É justamente esse o ponto. Aqueles que defendem que o aquecimento global não acontece em função da ação do homem sobre a natureza acusam seus oponentes em um quesito: justamente na objetividade e na neutralidade dos dados e interpretações dos fatos científicos! A ideia dessa corrente é que o aquecimento global ocorra simplesmente como um movimento do clima durante a longa história do planeta. Segundo seus raciocínios, os dados mostram que a correlação desmatamento - emissão de gás carbônico na atmosfera X aumento da temperatura do planeta não são lineares, nem ocorrem de maneira diretamente proporcional. Os momentos mais quentes da história moderna não coincidem com os picos de desmatamento ou queima de combustíveis fósseis por parte do ser humano. Pelo contrário, os dados considerados sob uma cronologia um pouco mais estendida e dilatada mostram que o planeta está esfriando! E a acusação é de que, mesmo os dados sendo os mesmos, existe um "interesse" por detrás das conclusões que se tiram a partir desses dados. E esses interesses, nesse caso, funcionam para criar um tipo de "alarme" generalizado no mundo todo, o que pode servir a algum propósito do qual ainda não temos muitas ideias. Existem exemplos para essa conclusão. Não conheço todos e precisaríamos de um espaço consideravelmente maior para analisá-los, mas há casos onde as decisões sobre o que concluir ou não concluir, o que divulgar ou não divulgar saíram do campo da ciência e passaram pelo campo político. E aí, perderam completamente a neutralidade. E junto com ela, a objetividade. Também, quanto ao meu propósito, não tenho por pretensão julgar se os ativistas pré-aquecimento global ou os contrários estão certos ou errados. O que proponho refletir é apenas a neutralidade e a objetividade dos fatos, não a veracidade da corrente A ou B.

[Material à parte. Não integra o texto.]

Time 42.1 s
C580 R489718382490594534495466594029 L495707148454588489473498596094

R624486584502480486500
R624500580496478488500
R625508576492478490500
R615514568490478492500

Um outro caso que me ocorre é a análise feita pelo cineasta americano Michael Moore, um dos maiores ativistas anti-Bush dos Estados Unidos no seu documentário Tiros em Columbine (baseado na trágica história do estudante universitário que abriu fogo numa Universidade na cidade de Columbine). Nele, Moore analisa criticamente a política americana sobre a posse, venda e controle de armas. Ele descreve como foi a estratégia governamental para provocar o "terror coletivo", instalando em todo o país uma atmosfera de medo e pavor através dos meios de comunicação. Isso, claro, servindo a interesses político-econômicos de uma das maiores indústrias bélicas do mundo. Assim, os fatos, teoricamente objetivos e exibidos com neutralidade e imparcialidade demonstraram ser todos esses adjetivos questionáveis. É a informação servindo a interesses, sejam eles políticos, econômicos ou de qualquer outra natureza. No outro caso, é a ciência servindo a interesses da mesma ou de outra espécie.

Onde fica a objetividade dos fatos e das conclusões? Onde fica a neutralidade? No que podemos confiar como verdadeiro no meio de tudo o que nos chega? Qual o percentual disso que, em não sendo verdadeiro, nos aliena rumo a conclusões puramente ideológicas vinculadas a interesses escusos?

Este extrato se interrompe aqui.